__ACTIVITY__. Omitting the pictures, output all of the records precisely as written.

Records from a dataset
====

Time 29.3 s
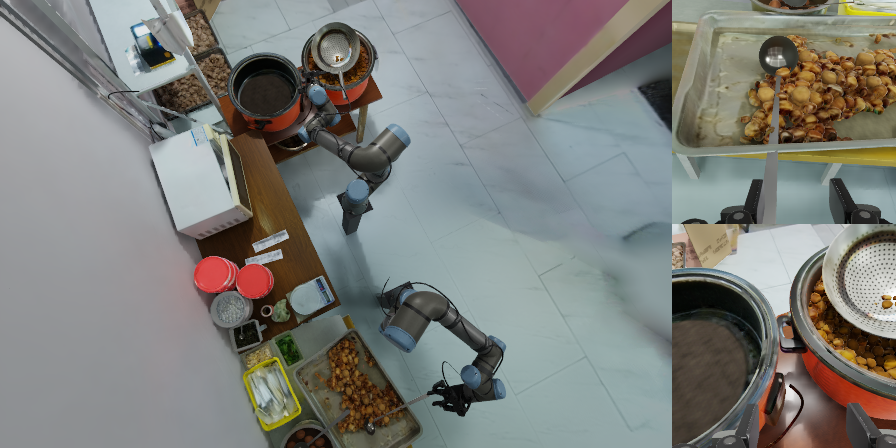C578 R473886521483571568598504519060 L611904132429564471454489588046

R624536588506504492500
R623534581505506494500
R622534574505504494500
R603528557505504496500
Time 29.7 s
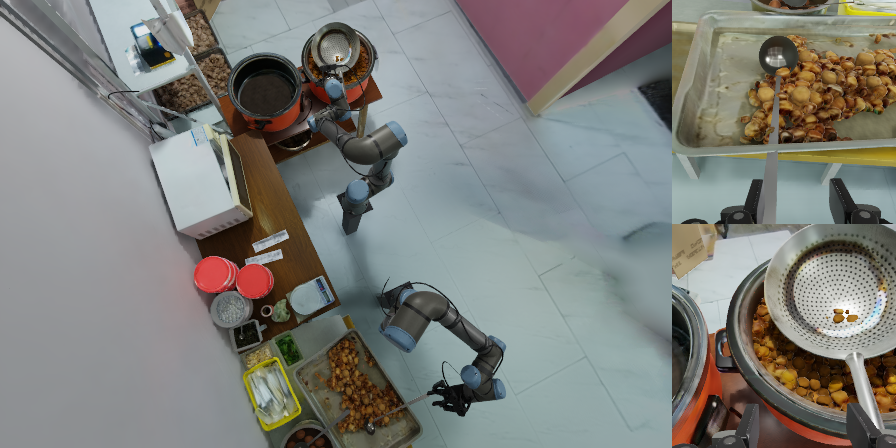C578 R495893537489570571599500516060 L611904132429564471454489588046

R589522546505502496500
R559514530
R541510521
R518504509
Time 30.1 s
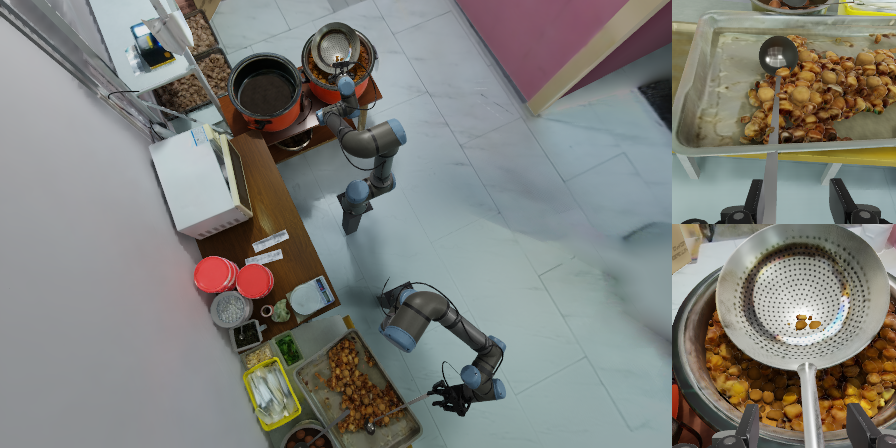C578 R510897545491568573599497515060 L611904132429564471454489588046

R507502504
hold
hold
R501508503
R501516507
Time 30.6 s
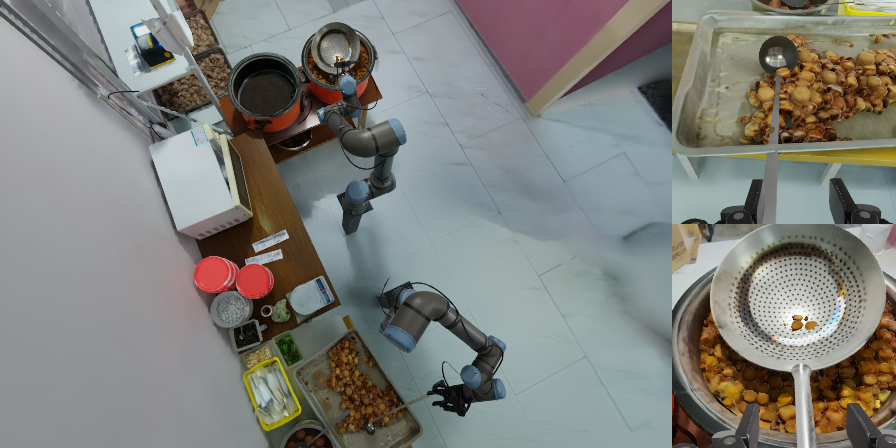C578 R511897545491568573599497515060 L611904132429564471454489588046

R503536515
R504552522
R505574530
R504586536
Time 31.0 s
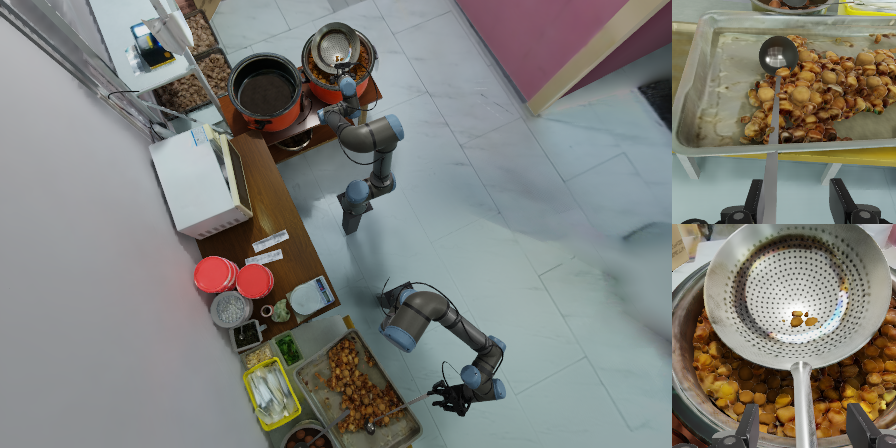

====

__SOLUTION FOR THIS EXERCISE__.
Time 29.3 s
C578 R473886521483571568598504519060 L611904132429564471454489588046

R624536588506504492500
R623534581505506494500
R622534574505504494500
R603528557505504496500
Time 29.7 s
C578 R495893537489570571599500516060 L611904132429564471454489588046

R589522546505502496500
R559514530
R541510521
R518504509
Time 30.1 s
C578 R510897545491568573599497515060 L611904132429564471454489588046

R507502504
hold
hold
R501508503
R501516507
Time 30.6 s
C578 R511897545491568573599497515060 L611904132429564471454489588046

R503536515
R504552522
R505574530
R504586536
Time 31.0 s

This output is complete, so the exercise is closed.